On November 7, EPA filed a motion asking the D.C. Circuit to remand certain provisions of the CCR Rule for the Agency’s reconsideration.  As background, on September 13, EPA granted USWAG’s and AES Puerto Rico’s petitions for reconsideration of the CCR Rule stating that it was “appropriate and in the public interest” for the Agency to reconsider parts of  the regulation.  EPA’s decision was largely based on the Water Infrastructure Improvements for the Nation (WIIN) Act, which alters the self-implementing nature of the Rule to one implemented through enforceable permit programs.

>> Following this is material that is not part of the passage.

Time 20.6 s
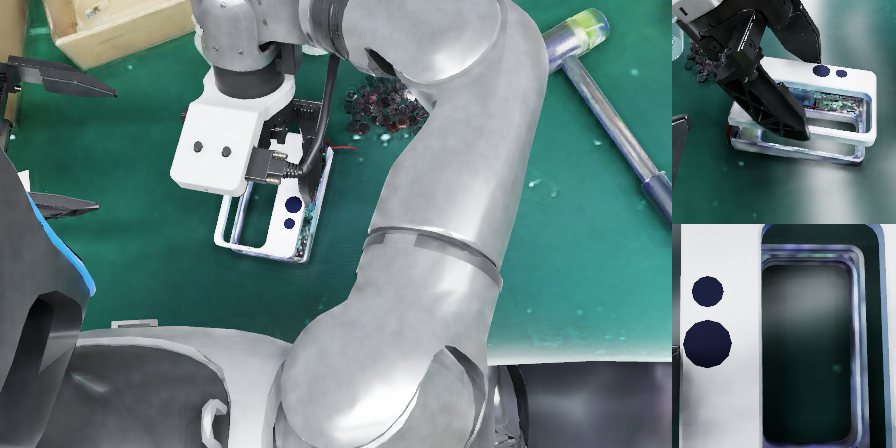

Shortly after granting the reconsideration petitions, EPA filed a motion asking the D.C. Circuit to continue the October 17 oral argument date and hold the case in abeyance while it reconsiders the rule. The D.C. Circuit rejected EPA’s request to hold the case in abeyance.  However, the court to delayed oral argument until Nov. 20 and ordered EPA to file a status report specifying which provisions of the final rule “are or are likely” to be subject to reconsideration.

In the November 7 motion, EPA identifies the provisions of the rule it will reconsider and asks the court to remand those provisions back to the Agency without vacatur.  In the petition, EPA states that the WIIN Act implements several “fundamental changes” and states that the Agency seeks to incorporate the WIIN Act into the Rule.

EPA requests remand of the following five issues, which are currently under consideration by the Court:

  1. Inactive Impoundment (40 C.F.R. §§257.50(c), 257.100): “EPA Lacks Authority to Impose RCRA’s ‘Open Dump’ Prohibition on Inactive Surface Impoundments.”
  2.  12,400 Ton Threshold (40 C.F.R. §257.53, definition of Beneficial Use, subsection (4)): “The 12,400 Ton Threshold in the Fourth CCR Beneficial Use Condition is Based Upon Fundamentally Mistaken Assumptions” (Submitted on the briefs)
  3. Alternative Groundwater Protection Standards (40 C.F.R. §257.95(h)(2): “EPA’s Elimination of Risk-Based Compliance Alternative is Arbitrary and Capricious.” (Submitted on the briefs)
  4. CCR Piles (40 C.F.R. §257.53, definition of CCR Pile): “EPA’s Regulation of CCR Piles is Arbitrary and Capricious” and “EPA Failed to Provide Notice of the Rule’s Regulation of CCR Stored for Beneficial Use.”
  5. Legacy Ponds (40 C.F.R. §257.50(e)): “Legacy Ponds Must be Regulated.”

The 12,400 Ton Threshold and Alternative Groundwater Protection Standards issues have been submitted on the briefs, while the other three issues are scheduled for oral argument on November 20.  Because EPA’s remand request was filed so close to oral argument, it is unclear how the D.C. Circuit will decide.  If the D.C. Circuit grants the remand without vacatur, the remanded provisions will remain in place and fully applicable unless and until EPA repeals or revises those provisions pursuant to a new rulemaking process.